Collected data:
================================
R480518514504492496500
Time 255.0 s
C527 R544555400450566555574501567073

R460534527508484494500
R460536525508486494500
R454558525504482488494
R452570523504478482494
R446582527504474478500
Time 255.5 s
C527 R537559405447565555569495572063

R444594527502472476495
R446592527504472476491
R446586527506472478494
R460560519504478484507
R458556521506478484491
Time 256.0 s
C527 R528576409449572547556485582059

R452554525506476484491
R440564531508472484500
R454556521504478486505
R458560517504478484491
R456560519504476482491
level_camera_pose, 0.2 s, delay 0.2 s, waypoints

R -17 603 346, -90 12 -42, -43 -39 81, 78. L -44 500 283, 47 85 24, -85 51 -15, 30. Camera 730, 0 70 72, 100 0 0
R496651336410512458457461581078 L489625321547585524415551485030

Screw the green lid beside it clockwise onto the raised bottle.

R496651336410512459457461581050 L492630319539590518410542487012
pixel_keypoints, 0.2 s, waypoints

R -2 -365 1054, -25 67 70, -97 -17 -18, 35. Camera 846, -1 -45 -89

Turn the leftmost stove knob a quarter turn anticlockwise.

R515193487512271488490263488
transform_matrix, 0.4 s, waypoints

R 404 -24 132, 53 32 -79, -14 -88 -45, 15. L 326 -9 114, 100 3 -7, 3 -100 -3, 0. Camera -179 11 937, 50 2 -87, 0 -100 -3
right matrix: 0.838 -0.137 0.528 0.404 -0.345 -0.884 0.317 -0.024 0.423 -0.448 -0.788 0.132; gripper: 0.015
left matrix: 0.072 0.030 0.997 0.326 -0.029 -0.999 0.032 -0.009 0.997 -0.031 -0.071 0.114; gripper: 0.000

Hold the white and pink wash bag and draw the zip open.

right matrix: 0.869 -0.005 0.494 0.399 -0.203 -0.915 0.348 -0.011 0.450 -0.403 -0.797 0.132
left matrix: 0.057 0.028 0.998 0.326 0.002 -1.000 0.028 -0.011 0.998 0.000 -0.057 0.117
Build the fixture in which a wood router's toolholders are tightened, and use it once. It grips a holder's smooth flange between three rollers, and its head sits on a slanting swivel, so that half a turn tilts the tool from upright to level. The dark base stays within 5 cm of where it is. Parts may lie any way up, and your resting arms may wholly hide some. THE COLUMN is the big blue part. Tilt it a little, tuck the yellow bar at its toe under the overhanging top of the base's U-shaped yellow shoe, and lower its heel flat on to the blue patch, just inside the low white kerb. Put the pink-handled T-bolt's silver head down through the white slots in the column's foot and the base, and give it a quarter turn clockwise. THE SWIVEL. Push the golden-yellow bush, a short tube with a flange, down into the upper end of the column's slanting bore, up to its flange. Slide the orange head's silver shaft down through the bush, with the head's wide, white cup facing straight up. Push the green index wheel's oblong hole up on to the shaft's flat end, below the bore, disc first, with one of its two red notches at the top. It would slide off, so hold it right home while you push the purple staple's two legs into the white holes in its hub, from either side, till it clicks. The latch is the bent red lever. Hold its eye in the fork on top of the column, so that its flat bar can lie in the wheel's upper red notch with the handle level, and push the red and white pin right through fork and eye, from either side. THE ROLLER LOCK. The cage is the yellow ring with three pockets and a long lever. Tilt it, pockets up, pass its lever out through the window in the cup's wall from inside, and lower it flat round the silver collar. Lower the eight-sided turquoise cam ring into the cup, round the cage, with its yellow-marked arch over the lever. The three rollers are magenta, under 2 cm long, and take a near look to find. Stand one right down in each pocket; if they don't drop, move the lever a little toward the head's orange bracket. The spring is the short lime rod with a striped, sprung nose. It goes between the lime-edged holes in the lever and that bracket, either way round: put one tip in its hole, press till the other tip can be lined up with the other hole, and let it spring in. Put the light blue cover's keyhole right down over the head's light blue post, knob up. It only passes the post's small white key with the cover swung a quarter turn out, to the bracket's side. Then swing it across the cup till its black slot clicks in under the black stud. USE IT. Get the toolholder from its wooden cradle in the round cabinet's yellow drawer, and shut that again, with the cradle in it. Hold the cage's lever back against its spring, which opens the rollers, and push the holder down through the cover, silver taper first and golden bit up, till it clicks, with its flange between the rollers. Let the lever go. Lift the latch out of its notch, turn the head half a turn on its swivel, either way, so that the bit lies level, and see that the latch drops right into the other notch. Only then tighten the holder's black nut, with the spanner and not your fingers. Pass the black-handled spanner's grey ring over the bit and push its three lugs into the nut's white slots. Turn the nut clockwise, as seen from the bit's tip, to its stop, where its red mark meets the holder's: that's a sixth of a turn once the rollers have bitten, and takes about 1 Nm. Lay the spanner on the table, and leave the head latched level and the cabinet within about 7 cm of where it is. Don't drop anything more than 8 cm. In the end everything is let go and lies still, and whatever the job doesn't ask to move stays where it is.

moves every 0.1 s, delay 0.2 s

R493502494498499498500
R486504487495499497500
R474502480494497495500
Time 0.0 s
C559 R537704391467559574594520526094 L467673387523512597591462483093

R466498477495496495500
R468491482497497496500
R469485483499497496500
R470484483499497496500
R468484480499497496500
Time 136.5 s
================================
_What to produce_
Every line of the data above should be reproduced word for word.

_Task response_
R480518514504492496500
Time 255.0 s
C527 R544555400450566555574501567073

R460534527508484494500
R460536525508486494500
R454558525504482488494
R452570523504478482494
R446582527504474478500
Time 255.5 s
C527 R537559405447565555569495572063

R444594527502472476495
R446592527504472476491
R446586527506472478494
R460560519504478484507
R458556521506478484491
Time 256.0 s
C527 R528576409449572547556485582059

R452554525506476484491
R440564531508472484500
R454556521504478486505
R458560517504478484491
R456560519504476482491
level_camera_pose, 0.2 s, delay 0.2 s, waypoints

R -17 603 346, -90 12 -42, -43 -39 81, 78. L -44 500 283, 47 85 24, -85 51 -15, 30. Camera 730, 0 70 72, 100 0 0
R496651336410512458457461581078 L489625321547585524415551485030

Screw the green lid beside it clockwise onto the raised bottle.

R496651336410512459457461581050 L492630319539590518410542487012
pixel_keypoints, 0.2 s, waypoints

R -2 -365 1054, -25 67 70, -97 -17 -18, 35. Camera 846, -1 -45 -89

Turn the leftmost stove knob a quarter turn anticlockwise.

R515193487512271488490263488
transform_matrix, 0.4 s, waypoints

R 404 -24 132, 53 32 -79, -14 -88 -45, 15. L 326 -9 114, 100 3 -7, 3 -100 -3, 0. Camera -179 11 937, 50 2 -87, 0 -100 -3
right matrix: 0.838 -0.137 0.528 0.404 -0.345 -0.884 0.317 -0.024 0.423 -0.448 -0.788 0.132; gripper: 0.015
left matrix: 0.072 0.030 0.997 0.326 -0.029 -0.999 0.032 -0.009 0.997 -0.031 -0.071 0.114; gripper: 0.000

Hold the white and pink wash bag and draw the zip open.

right matrix: 0.869 -0.005 0.494 0.399 -0.203 -0.915 0.348 -0.011 0.450 -0.403 -0.797 0.132
left matrix: 0.057 0.028 0.998 0.326 0.002 -1.000 0.028 -0.011 0.998 0.000 -0.057 0.117
Build the fixture in which a wood router's toolholders are tightened, and use it once. It grips a holder's smooth flange between three rollers, and its head sits on a slanting swivel, so that half a turn tilts the tool from upright to level. The dark base stays within 5 cm of where it is. Parts may lie any way up, and your resting arms may wholly hide some. THE COLUMN is the big blue part. Tilt it a little, tuck the yellow bar at its toe under the overhanging top of the base's U-shaped yellow shoe, and lower its heel flat on to the blue patch, just inside the low white kerb. Put the pink-handled T-bolt's silver head down through the white slots in the column's foot and the base, and give it a quarter turn clockwise. THE SWIVEL. Push the golden-yellow bush, a short tube with a flange, down into the upper end of the column's slanting bore, up to its flange. Slide the orange head's silver shaft down through the bush, with the head's wide, white cup facing straight up. Push the green index wheel's oblong hole up on to the shaft's flat end, below the bore, disc first, with one of its two red notches at the top. It would slide off, so hold it right home while you push the purple staple's two legs into the white holes in its hub, from either side, till it clicks. The latch is the bent red lever. Hold its eye in the fork on top of the column, so that its flat bar can lie in the wheel's upper red notch with the handle level, and push the red and white pin right through fork and eye, from either side. THE ROLLER LOCK. The cage is the yellow ring with three pockets and a long lever. Tilt it, pockets up, pass its lever out through the window in the cup's wall from inside, and lower it flat round the silver collar. Lower the eight-sided turquoise cam ring into the cup, round the cage, with its yellow-marked arch over the lever. The three rollers are magenta, under 2 cm long, and take a near look to find. Stand one right down in each pocket; if they don't drop, move the lever a little toward the head's orange bracket. The spring is the short lime rod with a striped, sprung nose. It goes between the lime-edged holes in the lever and that bracket, either way round: put one tip in its hole, press till the other tip can be lined up with the other hole, and let it spring in. Put the light blue cover's keyhole right down over the head's light blue post, knob up. It only passes the post's small white key with the cover swung a quarter turn out, to the bracket's side. Then swing it across the cup till its black slot clicks in under the black stud. USE IT. Get the toolholder from its wooden cradle in the round cabinet's yellow drawer, and shut that again, with the cradle in it. Hold the cage's lever back against its spring, which opens the rollers, and push the holder down through the cover, silver taper first and golden bit up, till it clicks, with its flange between the rollers. Let the lever go. Lift the latch out of its notch, turn the head half a turn on its swivel, either way, so that the bit lies level, and see that the latch drops right into the other notch. Only then tighten the holder's black nut, with the spanner and not your fingers. Pass the black-handled spanner's grey ring over the bit and push its three lugs into the nut's white slots. Turn the nut clockwise, as seen from the bit's tip, to its stop, where its red mark meets the holder's: that's a sixth of a turn once the rollers have bitten, and takes about 1 Nm. Lay the spanner on the table, and leave the head latched level and the cabinet within about 7 cm of where it is. Don't drop anything more than 8 cm. In the end everything is let go and lies still, and whatever the job doesn't ask to move stays where it is.

moves every 0.1 s, delay 0.2 s

R493502494498499498500
R486504487495499497500
R474502480494497495500
Time 0.0 s
C559 R537704391467559574594520526094 L467673387523512597591462483093

R466498477495496495500
R468491482497497496500
R469485483499497496500
R470484483499497496500
R468484480499497496500
Time 136.5 s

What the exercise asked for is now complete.